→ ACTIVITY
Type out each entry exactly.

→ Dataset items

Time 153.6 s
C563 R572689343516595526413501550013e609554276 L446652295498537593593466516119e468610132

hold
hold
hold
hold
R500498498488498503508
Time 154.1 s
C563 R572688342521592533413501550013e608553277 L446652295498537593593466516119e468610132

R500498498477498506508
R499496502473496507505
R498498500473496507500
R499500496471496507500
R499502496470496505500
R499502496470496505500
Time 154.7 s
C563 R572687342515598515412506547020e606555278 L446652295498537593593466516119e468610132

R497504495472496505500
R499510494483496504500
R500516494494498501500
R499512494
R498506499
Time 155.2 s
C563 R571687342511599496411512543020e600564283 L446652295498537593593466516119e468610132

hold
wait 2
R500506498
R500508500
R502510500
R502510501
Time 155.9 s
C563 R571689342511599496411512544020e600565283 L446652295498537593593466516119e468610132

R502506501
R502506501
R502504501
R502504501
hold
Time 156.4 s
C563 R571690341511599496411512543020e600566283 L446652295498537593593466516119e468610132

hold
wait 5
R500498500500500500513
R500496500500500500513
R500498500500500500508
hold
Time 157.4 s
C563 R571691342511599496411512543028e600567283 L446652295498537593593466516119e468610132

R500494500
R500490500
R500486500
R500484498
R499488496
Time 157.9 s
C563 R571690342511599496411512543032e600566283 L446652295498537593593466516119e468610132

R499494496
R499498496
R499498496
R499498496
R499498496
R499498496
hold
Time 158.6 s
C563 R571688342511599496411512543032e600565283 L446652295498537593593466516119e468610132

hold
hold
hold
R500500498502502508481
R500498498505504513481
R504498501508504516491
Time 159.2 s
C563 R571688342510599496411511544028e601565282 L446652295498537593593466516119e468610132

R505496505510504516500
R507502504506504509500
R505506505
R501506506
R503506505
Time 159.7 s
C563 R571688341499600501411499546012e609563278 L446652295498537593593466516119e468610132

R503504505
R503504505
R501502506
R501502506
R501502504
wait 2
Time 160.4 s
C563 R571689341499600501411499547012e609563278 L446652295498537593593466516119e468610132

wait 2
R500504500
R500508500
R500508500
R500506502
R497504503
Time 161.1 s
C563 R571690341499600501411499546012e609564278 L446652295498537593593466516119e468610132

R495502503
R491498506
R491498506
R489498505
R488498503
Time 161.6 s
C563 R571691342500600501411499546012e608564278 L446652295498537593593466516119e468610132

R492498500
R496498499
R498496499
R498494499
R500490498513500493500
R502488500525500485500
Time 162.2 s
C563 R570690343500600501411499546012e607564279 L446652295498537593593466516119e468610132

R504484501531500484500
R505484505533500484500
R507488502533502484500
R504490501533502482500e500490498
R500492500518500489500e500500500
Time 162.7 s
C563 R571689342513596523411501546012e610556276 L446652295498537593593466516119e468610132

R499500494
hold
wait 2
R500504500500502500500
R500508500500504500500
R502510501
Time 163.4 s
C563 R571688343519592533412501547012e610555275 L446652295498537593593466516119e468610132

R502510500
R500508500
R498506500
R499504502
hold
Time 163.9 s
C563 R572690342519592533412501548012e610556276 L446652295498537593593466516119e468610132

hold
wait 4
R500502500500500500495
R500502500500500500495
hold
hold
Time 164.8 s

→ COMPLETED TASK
Time 153.6 s
C563 R572689343516595526413501550013e609554276 L446652295498537593593466516119e468610132

hold
hold
hold
hold
R500498498488498503508
Time 154.1 s
C563 R572688342521592533413501550013e608553277 L446652295498537593593466516119e468610132

R500498498477498506508
R499496502473496507505
R498498500473496507500
R499500496471496507500
R499502496470496505500
R499502496470496505500
Time 154.7 s
C563 R572687342515598515412506547020e606555278 L446652295498537593593466516119e468610132

R497504495472496505500
R499510494483496504500
R500516494494498501500
R499512494
R498506499
Time 155.2 s
C563 R571687342511599496411512543020e600564283 L446652295498537593593466516119e468610132

hold
wait 2
R500506498
R500508500
R502510500
R502510501
Time 155.9 s
C563 R571689342511599496411512544020e600565283 L446652295498537593593466516119e468610132

R502506501
R502506501
R502504501
R502504501
hold
Time 156.4 s
C563 R571690341511599496411512543020e600566283 L446652295498537593593466516119e468610132

hold
wait 5
R500498500500500500513
R500496500500500500513
R500498500500500500508
hold
Time 157.4 s
C563 R571691342511599496411512543028e600567283 L446652295498537593593466516119e468610132

R500494500
R500490500
R500486500
R500484498
R499488496
Time 157.9 s
C563 R571690342511599496411512543032e600566283 L446652295498537593593466516119e468610132

R499494496
R499498496
R499498496
R499498496
R499498496
R499498496
hold
Time 158.6 s
C563 R571688342511599496411512543032e600565283 L446652295498537593593466516119e468610132

hold
hold
hold
R500500498502502508481
R500498498505504513481
R504498501508504516491
Time 159.2 s
C563 R571688342510599496411511544028e601565282 L446652295498537593593466516119e468610132

R505496505510504516500
R507502504506504509500
R505506505
R501506506
R503506505
Time 159.7 s
C563 R571688341499600501411499546012e609563278 L446652295498537593593466516119e468610132

R503504505
R503504505
R501502506
R501502506
R501502504
wait 2
Time 160.4 s
C563 R571689341499600501411499547012e609563278 L446652295498537593593466516119e468610132

wait 2
R500504500
R500508500
R500508500
R500506502
R497504503
Time 161.1 s
C563 R571690341499600501411499546012e609564278 L446652295498537593593466516119e468610132

R495502503
R491498506
R491498506
R489498505
R488498503
Time 161.6 s
C563 R571691342500600501411499546012e608564278 L446652295498537593593466516119e468610132

R492498500
R496498499
R498496499
R498494499
R500490498513500493500
R502488500525500485500
Time 162.2 s
C563 R570690343500600501411499546012e607564279 L446652295498537593593466516119e468610132

R504484501531500484500
R505484505533500484500
R507488502533502484500
R504490501533502482500e500490498
R500492500518500489500e500500500
Time 162.7 s
C563 R571689342513596523411501546012e610556276 L446652295498537593593466516119e468610132

R499500494
hold
wait 2
R500504500500502500500
R500508500500504500500
R502510501
Time 163.4 s
C563 R571688343519592533412501547012e610555275 L446652295498537593593466516119e468610132

R502510500
R500508500
R498506500
R499504502
hold
Time 163.9 s
C563 R572690342519592533412501548012e610556276 L446652295498537593593466516119e468610132

hold
wait 4
R500502500500500500495
R500502500500500500495
hold
hold
Time 164.8 s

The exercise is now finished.